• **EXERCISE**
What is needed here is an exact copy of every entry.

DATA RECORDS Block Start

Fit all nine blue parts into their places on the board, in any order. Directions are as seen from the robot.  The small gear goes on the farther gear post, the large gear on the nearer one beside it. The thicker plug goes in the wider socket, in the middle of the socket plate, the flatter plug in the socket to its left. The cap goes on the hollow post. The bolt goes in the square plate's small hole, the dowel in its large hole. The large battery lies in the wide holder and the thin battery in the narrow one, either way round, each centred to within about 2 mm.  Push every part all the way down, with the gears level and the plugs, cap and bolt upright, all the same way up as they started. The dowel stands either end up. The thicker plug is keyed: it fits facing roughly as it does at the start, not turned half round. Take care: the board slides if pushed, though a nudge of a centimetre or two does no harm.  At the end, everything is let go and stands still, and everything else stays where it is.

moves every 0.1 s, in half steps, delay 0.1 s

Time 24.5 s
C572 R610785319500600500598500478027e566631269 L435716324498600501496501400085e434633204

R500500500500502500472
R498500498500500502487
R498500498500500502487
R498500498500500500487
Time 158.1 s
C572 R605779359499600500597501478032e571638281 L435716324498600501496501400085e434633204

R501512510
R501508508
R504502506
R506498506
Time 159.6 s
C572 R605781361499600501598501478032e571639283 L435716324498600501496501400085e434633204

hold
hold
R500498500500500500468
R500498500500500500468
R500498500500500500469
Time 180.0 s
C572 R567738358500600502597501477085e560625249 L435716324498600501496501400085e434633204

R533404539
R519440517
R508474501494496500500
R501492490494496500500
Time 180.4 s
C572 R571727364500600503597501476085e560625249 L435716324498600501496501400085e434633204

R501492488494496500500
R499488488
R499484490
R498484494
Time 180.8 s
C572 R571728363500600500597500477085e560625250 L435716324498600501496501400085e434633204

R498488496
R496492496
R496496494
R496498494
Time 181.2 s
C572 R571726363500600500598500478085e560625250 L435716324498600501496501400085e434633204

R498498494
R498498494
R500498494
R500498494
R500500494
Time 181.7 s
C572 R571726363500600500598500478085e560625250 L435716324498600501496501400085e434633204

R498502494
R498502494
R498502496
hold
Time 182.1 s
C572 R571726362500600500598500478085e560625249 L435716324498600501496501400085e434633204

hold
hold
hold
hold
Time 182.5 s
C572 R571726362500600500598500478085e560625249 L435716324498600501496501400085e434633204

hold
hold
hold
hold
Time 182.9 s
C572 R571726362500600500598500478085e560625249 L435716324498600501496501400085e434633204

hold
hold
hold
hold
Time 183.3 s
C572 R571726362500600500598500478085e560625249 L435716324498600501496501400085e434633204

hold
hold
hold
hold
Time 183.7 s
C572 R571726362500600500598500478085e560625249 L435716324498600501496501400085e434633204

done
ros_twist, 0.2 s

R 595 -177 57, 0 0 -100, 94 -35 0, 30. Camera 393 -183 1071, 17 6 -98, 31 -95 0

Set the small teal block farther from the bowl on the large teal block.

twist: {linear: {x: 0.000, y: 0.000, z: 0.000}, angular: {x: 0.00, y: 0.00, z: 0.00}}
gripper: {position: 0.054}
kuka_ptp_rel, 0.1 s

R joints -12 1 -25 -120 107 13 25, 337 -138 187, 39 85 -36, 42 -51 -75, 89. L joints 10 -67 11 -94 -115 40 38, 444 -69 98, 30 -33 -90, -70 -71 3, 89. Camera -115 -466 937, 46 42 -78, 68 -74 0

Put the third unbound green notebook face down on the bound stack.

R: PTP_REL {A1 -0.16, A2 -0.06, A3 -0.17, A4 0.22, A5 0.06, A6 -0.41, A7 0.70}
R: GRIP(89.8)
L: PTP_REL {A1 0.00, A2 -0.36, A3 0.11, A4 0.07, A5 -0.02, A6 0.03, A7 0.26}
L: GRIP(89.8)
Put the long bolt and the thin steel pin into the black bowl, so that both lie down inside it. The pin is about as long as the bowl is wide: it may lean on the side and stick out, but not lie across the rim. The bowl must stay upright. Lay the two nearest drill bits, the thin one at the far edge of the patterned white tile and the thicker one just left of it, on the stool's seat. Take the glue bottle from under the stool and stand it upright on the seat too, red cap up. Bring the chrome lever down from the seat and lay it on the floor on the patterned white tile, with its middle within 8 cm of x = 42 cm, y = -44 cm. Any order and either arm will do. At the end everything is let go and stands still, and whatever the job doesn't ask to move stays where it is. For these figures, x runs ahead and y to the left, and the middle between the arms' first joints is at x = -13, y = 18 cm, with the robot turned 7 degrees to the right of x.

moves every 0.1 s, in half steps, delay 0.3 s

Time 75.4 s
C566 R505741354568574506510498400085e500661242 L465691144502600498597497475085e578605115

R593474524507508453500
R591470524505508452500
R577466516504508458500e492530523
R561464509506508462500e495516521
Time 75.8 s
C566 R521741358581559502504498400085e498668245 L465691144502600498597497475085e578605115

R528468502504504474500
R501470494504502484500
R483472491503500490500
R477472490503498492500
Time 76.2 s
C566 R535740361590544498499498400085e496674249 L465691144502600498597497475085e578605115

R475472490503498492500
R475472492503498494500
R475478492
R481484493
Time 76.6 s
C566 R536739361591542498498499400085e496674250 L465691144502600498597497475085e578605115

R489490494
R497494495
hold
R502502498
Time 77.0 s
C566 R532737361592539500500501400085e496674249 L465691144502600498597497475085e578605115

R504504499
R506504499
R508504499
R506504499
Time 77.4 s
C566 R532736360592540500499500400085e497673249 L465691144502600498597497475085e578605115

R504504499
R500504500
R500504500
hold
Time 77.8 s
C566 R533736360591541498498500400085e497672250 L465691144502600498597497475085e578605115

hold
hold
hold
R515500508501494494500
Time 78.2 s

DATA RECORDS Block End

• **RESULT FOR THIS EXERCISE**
Fit all nine blue parts into their places on the board, in any order. Directions are as seen from the robot.  The small gear goes on the farther gear post, the large gear on the nearer one beside it. The thicker plug goes in the wider socket, in the middle of the socket plate, the flatter plug in the socket to its left. The cap goes on the hollow post. The bolt goes in the square plate's small hole, the dowel in its large hole. The large battery lies in the wide holder and the thin battery in the narrow one, either way round, each centred to within about 2 mm.  Push every part all the way down, with the gears level and the plugs, cap and bolt upright, all the same way up as they started. The dowel stands either end up. The thicker plug is keyed: it fits facing roughly as it does at the start, not turned half round. Take care: the board slides if pushed, though a nudge of a centimetre or two does no harm.  At the end, everything is let go and stands still, and everything else stays where it is.

moves every 0.1 s, in half steps, delay 0.1 s

Time 24.5 s
C572 R610785319500600500598500478027e566631269 L435716324498600501496501400085e434633204

R500500500500502500472
R498500498500500502487
R498500498500500502487
R498500498500500500487
Time 158.1 s
C572 R605779359499600500597501478032e571638281 L435716324498600501496501400085e434633204

R501512510
R501508508
R504502506
R506498506
Time 159.6 s
C572 R605781361499600501598501478032e571639283 L435716324498600501496501400085e434633204

hold
hold
R500498500500500500468
R500498500500500500468
R500498500500500500469
Time 180.0 s
C572 R567738358500600502597501477085e560625249 L435716324498600501496501400085e434633204

R533404539
R519440517
R508474501494496500500
R501492490494496500500
Time 180.4 s
C572 R571727364500600503597501476085e560625249 L435716324498600501496501400085e434633204

R501492488494496500500
R499488488
R499484490
R498484494
Time 180.8 s
C572 R571728363500600500597500477085e560625250 L435716324498600501496501400085e434633204

R498488496
R496492496
R496496494
R496498494
Time 181.2 s
C572 R571726363500600500598500478085e560625250 L435716324498600501496501400085e434633204

R498498494
R498498494
R500498494
R500498494
R500500494
Time 181.7 s
C572 R571726363500600500598500478085e560625250 L435716324498600501496501400085e434633204

R498502494
R498502494
R498502496
hold
Time 182.1 s
C572 R571726362500600500598500478085e560625249 L435716324498600501496501400085e434633204

hold
hold
hold
hold
Time 182.5 s
C572 R571726362500600500598500478085e560625249 L435716324498600501496501400085e434633204

hold
hold
hold
hold
Time 182.9 s
C572 R571726362500600500598500478085e560625249 L435716324498600501496501400085e434633204

hold
hold
hold
hold
Time 183.3 s
C572 R571726362500600500598500478085e560625249 L435716324498600501496501400085e434633204

hold
hold
hold
hold
Time 183.7 s
C572 R571726362500600500598500478085e560625249 L435716324498600501496501400085e434633204

done
ros_twist, 0.2 s

R 595 -177 57, 0 0 -100, 94 -35 0, 30. Camera 393 -183 1071, 17 6 -98, 31 -95 0

Set the small teal block farther from the bowl on the large teal block.

twist: {linear: {x: 0.000, y: 0.000, z: 0.000}, angular: {x: 0.00, y: 0.00, z: 0.00}}
gripper: {position: 0.054}
kuka_ptp_rel, 0.1 s

R joints -12 1 -25 -120 107 13 25, 337 -138 187, 39 85 -36, 42 -51 -75, 89. L joints 10 -67 11 -94 -115 40 38, 444 -69 98, 30 -33 -90, -70 -71 3, 89. Camera -115 -466 937, 46 42 -78, 68 -74 0

Put the third unbound green notebook face down on the bound stack.

R: PTP_REL {A1 -0.16, A2 -0.06, A3 -0.17, A4 0.22, A5 0.06, A6 -0.41, A7 0.70}
R: GRIP(89.8)
L: PTP_REL {A1 0.00, A2 -0.36, A3 0.11, A4 0.07, A5 -0.02, A6 0.03, A7 0.26}
L: GRIP(89.8)
Put the long bolt and the thin steel pin into the black bowl, so that both lie down inside it. The pin is about as long as the bowl is wide: it may lean on the side and stick out, but not lie across the rim. The bowl must stay upright. Lay the two nearest drill bits, the thin one at the far edge of the patterned white tile and the thicker one just left of it, on the stool's seat. Take the glue bottle from under the stool and stand it upright on the seat too, red cap up. Bring the chrome lever down from the seat and lay it on the floor on the patterned white tile, with its middle within 8 cm of x = 42 cm, y = -44 cm. Any order and either arm will do. At the end everything is let go and stands still, and whatever the job doesn't ask to move stays where it is. For these figures, x runs ahead and y to the left, and the middle between the arms' first joints is at x = -13, y = 18 cm, with the robot turned 7 degrees to the right of x.

moves every 0.1 s, in half steps, delay 0.3 s

Time 75.4 s
C566 R505741354568574506510498400085e500661242 L465691144502600498597497475085e578605115

R593474524507508453500
R591470524505508452500
R577466516504508458500e492530523
R561464509506508462500e495516521
Time 75.8 s
C566 R521741358581559502504498400085e498668245 L465691144502600498597497475085e578605115

R528468502504504474500
R501470494504502484500
R483472491503500490500
R477472490503498492500
Time 76.2 s
C566 R535740361590544498499498400085e496674249 L465691144502600498597497475085e578605115

R475472490503498492500
R475472492503498494500
R475478492
R481484493
Time 76.6 s
C566 R536739361591542498498499400085e496674250 L465691144502600498597497475085e578605115

R489490494
R497494495
hold
R502502498
Time 77.0 s
C566 R532737361592539500500501400085e496674249 L465691144502600498597497475085e578605115

R504504499
R506504499
R508504499
R506504499
Time 77.4 s
C566 R532736360592540500499500400085e497673249 L465691144502600498597497475085e578605115

R504504499
R500504500
R500504500
hold
Time 77.8 s
C566 R533736360591541498498500400085e497672250 L465691144502600498597497475085e578605115

hold
hold
hold
R515500508501494494500
Time 78.2 s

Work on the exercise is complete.